Robert Hopkins Hatton (1826-1862)

Robert Hatton was born on November 21, 1826, in Steubenville near Youngstown, Jefferson County, Ohio, but soon came to Tennessee with his family. He attended the common schools and later moved to Lebanon to attend Cumberland University, where he earned a baccalaureate degree in 1847. He tutored at Cumberland in 1847 and 1848 then attended law school there in 1848 and 1849. He was the headmaster at the Woodland Academy in Sumner County in 1849 and 1850 before being admitted to the Tennessee bar and establishing a law practice in Lebanon. In 1854 he was named a trustee of Cumberland University, a position he held until his death.
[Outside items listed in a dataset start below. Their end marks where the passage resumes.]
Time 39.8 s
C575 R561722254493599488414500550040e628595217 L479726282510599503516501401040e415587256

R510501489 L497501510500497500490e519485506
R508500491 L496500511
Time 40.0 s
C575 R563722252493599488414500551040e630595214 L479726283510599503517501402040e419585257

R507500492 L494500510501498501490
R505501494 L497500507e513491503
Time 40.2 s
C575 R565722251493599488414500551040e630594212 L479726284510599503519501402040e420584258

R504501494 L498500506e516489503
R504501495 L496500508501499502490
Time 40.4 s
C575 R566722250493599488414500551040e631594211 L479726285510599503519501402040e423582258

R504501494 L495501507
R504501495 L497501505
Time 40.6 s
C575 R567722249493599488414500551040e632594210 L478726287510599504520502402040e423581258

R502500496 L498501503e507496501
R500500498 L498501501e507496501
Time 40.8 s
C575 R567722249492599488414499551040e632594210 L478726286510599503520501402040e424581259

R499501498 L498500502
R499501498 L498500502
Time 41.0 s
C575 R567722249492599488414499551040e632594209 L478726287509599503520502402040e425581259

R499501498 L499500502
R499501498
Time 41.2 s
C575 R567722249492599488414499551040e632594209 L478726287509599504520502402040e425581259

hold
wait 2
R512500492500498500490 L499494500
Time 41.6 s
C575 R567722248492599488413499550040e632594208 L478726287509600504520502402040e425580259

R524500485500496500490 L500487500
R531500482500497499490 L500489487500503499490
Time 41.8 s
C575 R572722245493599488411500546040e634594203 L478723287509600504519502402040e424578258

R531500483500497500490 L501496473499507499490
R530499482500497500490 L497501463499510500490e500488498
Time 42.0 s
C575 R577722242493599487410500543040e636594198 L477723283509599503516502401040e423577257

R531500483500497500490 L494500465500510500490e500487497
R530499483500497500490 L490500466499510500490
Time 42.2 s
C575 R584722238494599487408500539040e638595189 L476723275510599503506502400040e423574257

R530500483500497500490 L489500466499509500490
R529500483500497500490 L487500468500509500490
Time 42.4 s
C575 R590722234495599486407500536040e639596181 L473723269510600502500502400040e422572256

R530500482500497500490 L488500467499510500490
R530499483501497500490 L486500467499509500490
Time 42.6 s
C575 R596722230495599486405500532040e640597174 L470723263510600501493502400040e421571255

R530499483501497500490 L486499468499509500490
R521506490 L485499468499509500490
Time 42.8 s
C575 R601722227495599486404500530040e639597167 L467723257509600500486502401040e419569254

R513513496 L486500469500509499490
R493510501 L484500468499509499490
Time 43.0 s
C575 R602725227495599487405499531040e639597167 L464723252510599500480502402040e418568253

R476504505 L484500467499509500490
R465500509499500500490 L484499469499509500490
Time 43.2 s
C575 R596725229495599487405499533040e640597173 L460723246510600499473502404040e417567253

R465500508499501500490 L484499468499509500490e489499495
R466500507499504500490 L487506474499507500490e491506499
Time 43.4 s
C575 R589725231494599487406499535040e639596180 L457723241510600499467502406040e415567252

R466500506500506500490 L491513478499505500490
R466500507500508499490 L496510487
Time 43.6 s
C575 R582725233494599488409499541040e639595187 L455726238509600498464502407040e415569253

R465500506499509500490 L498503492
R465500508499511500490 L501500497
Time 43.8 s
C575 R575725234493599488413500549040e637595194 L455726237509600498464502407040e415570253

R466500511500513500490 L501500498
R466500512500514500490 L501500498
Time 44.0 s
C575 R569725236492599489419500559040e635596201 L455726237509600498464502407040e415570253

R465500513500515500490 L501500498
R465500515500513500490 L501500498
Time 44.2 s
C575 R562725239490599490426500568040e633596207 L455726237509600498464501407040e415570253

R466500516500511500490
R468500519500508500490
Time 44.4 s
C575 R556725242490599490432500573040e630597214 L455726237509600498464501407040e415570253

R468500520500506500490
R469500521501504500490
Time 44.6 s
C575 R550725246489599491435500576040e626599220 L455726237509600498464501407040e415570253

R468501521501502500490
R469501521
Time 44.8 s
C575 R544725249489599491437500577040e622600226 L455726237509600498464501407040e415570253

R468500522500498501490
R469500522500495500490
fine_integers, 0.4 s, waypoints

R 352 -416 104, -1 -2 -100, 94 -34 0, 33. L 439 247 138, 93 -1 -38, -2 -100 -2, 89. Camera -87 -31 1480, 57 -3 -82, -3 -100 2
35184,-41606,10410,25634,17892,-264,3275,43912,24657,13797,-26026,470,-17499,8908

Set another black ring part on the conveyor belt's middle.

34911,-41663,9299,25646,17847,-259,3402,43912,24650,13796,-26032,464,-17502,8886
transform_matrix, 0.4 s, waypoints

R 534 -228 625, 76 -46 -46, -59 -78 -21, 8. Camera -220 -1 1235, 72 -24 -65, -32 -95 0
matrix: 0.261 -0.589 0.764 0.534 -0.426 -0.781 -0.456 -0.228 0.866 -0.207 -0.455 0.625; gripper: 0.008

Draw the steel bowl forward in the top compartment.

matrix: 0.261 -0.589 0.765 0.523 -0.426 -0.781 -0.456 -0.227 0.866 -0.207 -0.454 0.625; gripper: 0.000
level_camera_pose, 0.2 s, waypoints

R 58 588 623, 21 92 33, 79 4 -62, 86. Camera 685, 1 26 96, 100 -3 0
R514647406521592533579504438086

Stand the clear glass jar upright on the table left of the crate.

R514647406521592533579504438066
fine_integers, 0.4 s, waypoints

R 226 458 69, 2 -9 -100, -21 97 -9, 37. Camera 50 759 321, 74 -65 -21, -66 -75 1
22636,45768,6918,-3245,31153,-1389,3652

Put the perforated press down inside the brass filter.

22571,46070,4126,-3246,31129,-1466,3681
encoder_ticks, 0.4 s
Hatton was elected to the Tennessee House of Representatives in 1855 and served until 1857. In 1857 he ran unsuccessfully for governor of Tennessee. In 1858 he was elected as a Know-Nothing to represent Tennessee's 5th district in the US House of Representatives. He served in the 36th Congress from March 4, 1859 until March 3, 1861, where he was chairman of the Committee on Expenditures in the Department of the Navy.

Although Hatton originally believed the Union should be preserved, after the war erupted and Abraham Lincoln called for volunteers to invade the South, Hatton reversed his position and decided to help defend his adopted state. He helped organize the Lebanon Blues which became part of the 7th Tennessee Volunteer infantry regiment. During training at Camp Trousdale in Sumner County, Hatton was elected colonel of the regiment on May 26, 1861. The 7th headed for Virginia in July 1861 and saw its first action at Cheat Mountain in western Virginia.

Hatton formed a military unit, the Lebanon Blues, and during training at Camp Trousdale in Sumner County, he was elected Colonel of the 7th Tennessee Infantry Regiment, CSA. The unit was sent to Virginia in July 1861, where it operated in the western part of the state. In 1862 they were ordered to the Richmond area to stop Federal General McClellan's drive on the Confederate capital.

In 1862 the regiment was called to Richmond to help stop George B. McClellan's drive on the Confederate capital. Hatton was promoted to brigadier general on 23 May 1862 and assigned to command the 1st Brigade of Gustavus W. Smith's Division in the I Corps of the Confederate Army of Virginia. While leading his Tennessee brigade at Seven Pines (Fair Oaks) on May 31, 1862, Hatton was killed.

The body of the 36 year old general was sent back to Tennessee for burial, but because Federal forces controlled the middle part of Tennessee, he was temporarily buried in Knoxville. On March 23, 1866, he was buried in Lebanon's Cedar Grove Cemetery.